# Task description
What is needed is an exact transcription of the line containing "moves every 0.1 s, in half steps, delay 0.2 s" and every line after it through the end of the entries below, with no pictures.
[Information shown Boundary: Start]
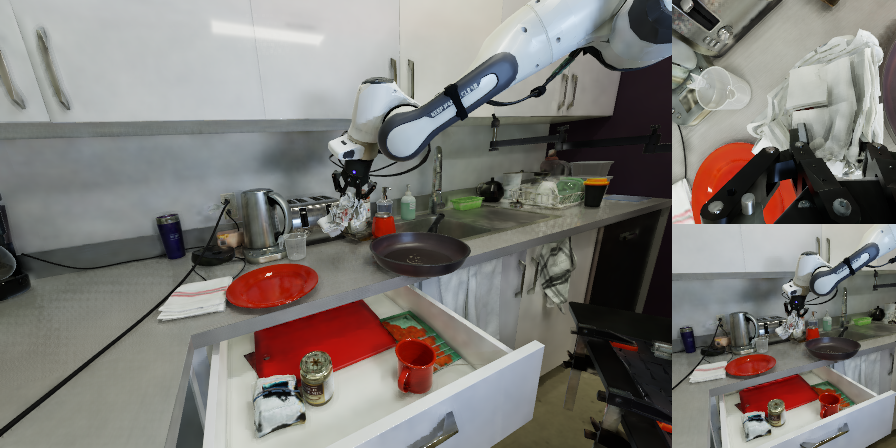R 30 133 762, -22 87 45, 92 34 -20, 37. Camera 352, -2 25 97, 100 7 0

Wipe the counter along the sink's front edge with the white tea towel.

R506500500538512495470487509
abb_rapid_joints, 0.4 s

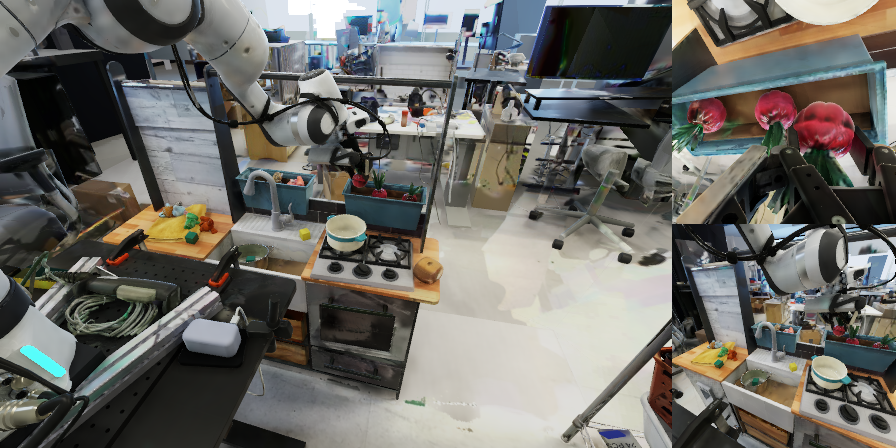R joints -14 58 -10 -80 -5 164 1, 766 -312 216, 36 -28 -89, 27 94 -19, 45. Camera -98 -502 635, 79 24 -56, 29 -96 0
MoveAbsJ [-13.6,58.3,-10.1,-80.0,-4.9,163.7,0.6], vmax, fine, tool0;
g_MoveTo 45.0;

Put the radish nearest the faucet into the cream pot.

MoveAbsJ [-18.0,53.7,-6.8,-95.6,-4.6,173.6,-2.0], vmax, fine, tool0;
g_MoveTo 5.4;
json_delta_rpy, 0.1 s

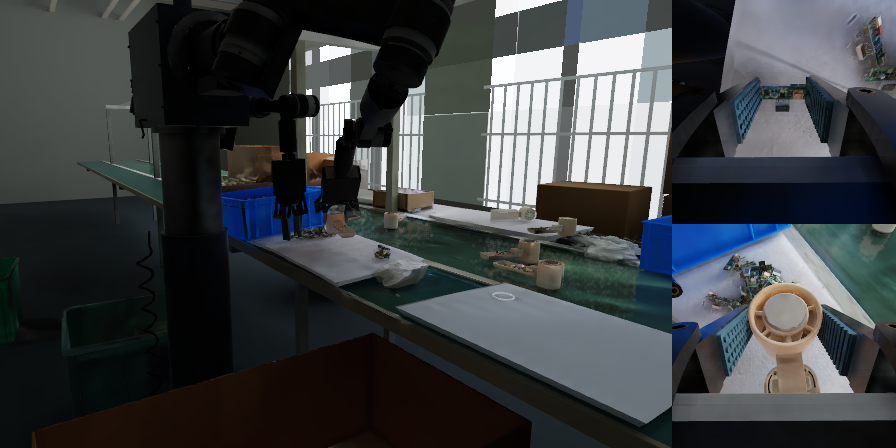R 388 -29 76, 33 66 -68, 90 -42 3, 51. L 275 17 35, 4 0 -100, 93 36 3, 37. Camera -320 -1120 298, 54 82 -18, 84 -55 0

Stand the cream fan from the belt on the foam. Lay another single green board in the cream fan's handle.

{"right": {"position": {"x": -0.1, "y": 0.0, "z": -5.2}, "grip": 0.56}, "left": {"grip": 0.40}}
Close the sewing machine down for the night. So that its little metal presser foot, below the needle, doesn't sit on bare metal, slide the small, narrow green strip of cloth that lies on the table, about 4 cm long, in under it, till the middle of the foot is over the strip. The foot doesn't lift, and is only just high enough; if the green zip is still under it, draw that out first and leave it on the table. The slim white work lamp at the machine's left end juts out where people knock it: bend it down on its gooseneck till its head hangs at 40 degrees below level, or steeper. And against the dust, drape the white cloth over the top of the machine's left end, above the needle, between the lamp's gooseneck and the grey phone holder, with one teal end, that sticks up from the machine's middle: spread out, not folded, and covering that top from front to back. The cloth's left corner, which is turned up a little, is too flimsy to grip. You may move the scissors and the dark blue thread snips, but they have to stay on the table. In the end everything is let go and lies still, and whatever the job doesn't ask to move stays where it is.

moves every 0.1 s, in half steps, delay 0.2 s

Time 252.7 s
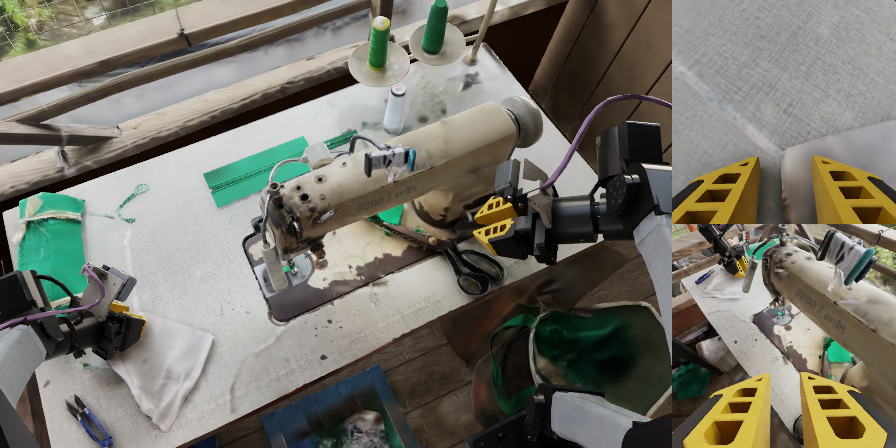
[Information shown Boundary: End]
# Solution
moves every 0.1 s, in half steps, delay 0.2 s

Time 252.7 s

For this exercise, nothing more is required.